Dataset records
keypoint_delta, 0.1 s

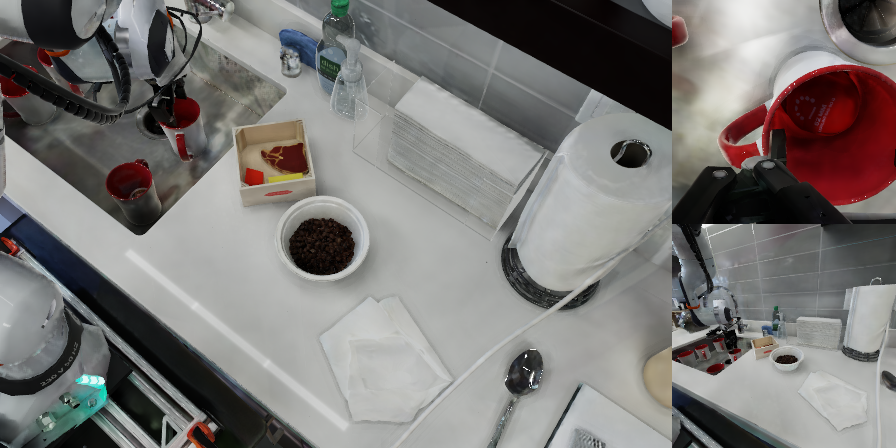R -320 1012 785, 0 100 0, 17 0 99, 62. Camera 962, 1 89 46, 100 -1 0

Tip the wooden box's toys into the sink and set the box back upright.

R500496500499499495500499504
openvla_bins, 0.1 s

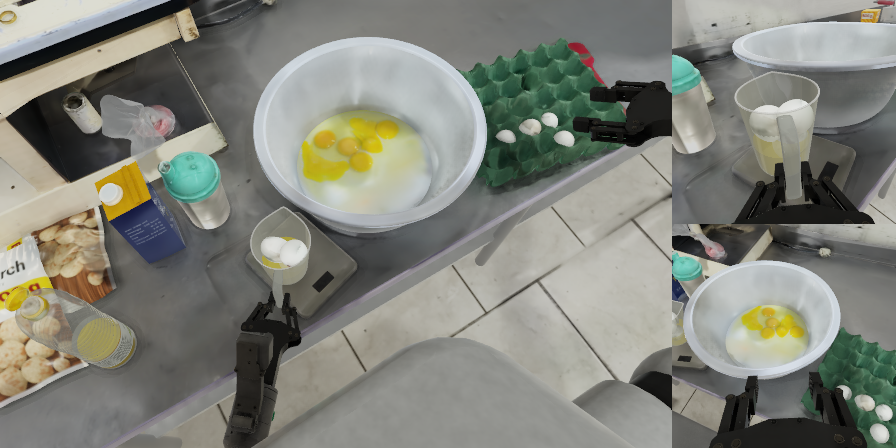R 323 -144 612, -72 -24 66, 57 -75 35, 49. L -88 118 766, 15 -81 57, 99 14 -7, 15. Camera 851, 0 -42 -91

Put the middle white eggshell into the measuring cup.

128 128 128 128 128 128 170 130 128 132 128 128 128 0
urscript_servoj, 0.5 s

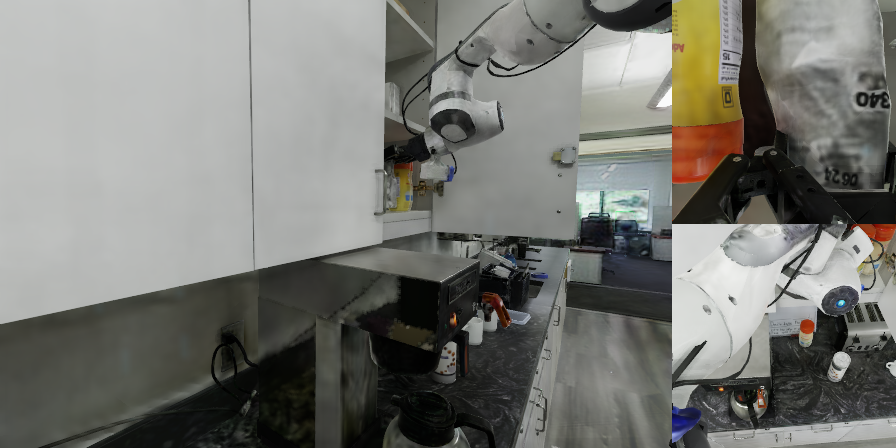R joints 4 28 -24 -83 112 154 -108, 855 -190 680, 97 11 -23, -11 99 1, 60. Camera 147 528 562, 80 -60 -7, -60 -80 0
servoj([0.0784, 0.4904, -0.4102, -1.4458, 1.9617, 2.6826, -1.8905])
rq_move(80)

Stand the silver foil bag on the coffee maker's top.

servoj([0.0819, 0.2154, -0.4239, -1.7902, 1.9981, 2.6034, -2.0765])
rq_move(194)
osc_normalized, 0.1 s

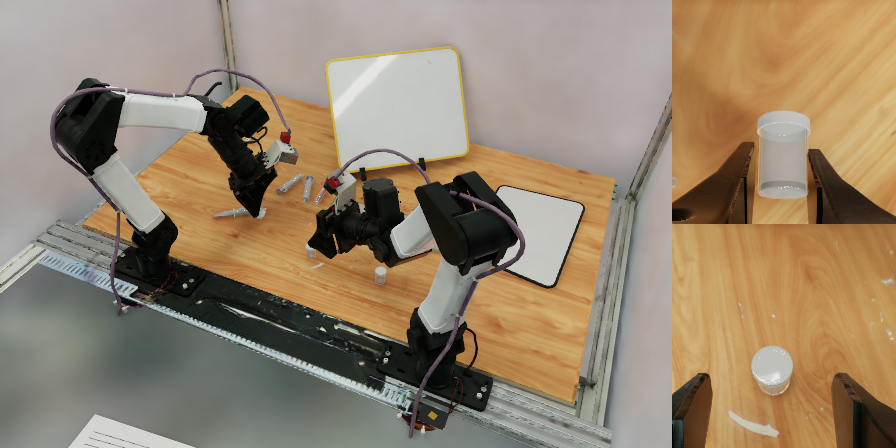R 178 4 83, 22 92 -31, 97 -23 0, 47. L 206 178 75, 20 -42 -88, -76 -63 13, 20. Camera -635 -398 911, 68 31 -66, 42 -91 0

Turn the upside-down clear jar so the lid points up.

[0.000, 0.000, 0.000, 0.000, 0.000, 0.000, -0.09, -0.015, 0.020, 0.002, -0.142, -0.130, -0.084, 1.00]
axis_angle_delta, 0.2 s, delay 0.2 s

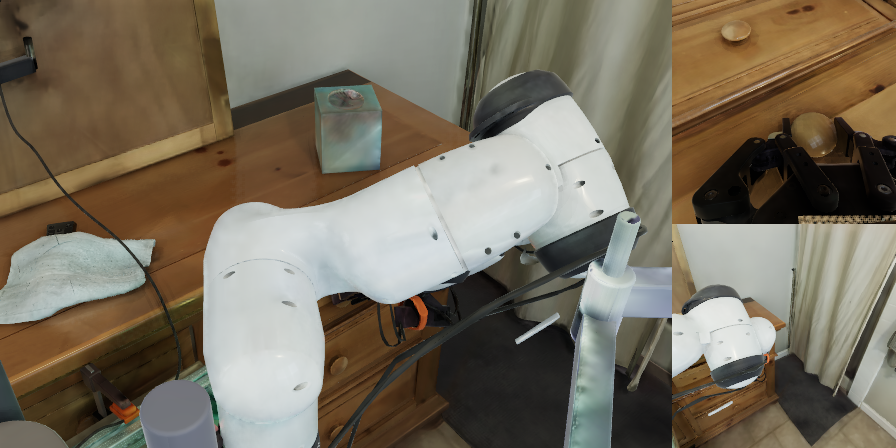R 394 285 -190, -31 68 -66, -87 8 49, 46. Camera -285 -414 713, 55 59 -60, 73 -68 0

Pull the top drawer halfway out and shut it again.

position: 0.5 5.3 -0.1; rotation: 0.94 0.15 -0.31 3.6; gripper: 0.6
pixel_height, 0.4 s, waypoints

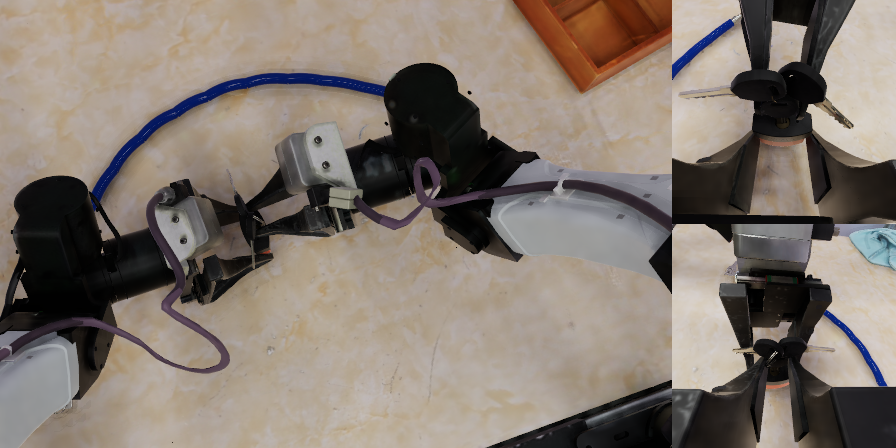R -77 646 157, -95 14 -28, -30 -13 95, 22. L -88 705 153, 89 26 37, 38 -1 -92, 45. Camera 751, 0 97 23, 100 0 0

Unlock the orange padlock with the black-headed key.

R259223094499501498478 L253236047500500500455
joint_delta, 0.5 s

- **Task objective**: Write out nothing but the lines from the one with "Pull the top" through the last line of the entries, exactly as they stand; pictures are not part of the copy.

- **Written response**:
Pull the top drawer halfway out and shut it again.

position: 0.5 5.3 -0.1; rotation: 0.94 0.15 -0.31 3.6; gripper: 0.6
pixel_height, 0.4 s, waypoints

R -77 646 157, -95 14 -28, -30 -13 95, 22. L -88 705 153, 89 26 37, 38 -1 -92, 45. Camera 751, 0 97 23, 100 0 0

Unlock the orange padlock with the black-headed key.

R259223094499501498478 L253236047500500500455
joint_delta, 0.5 s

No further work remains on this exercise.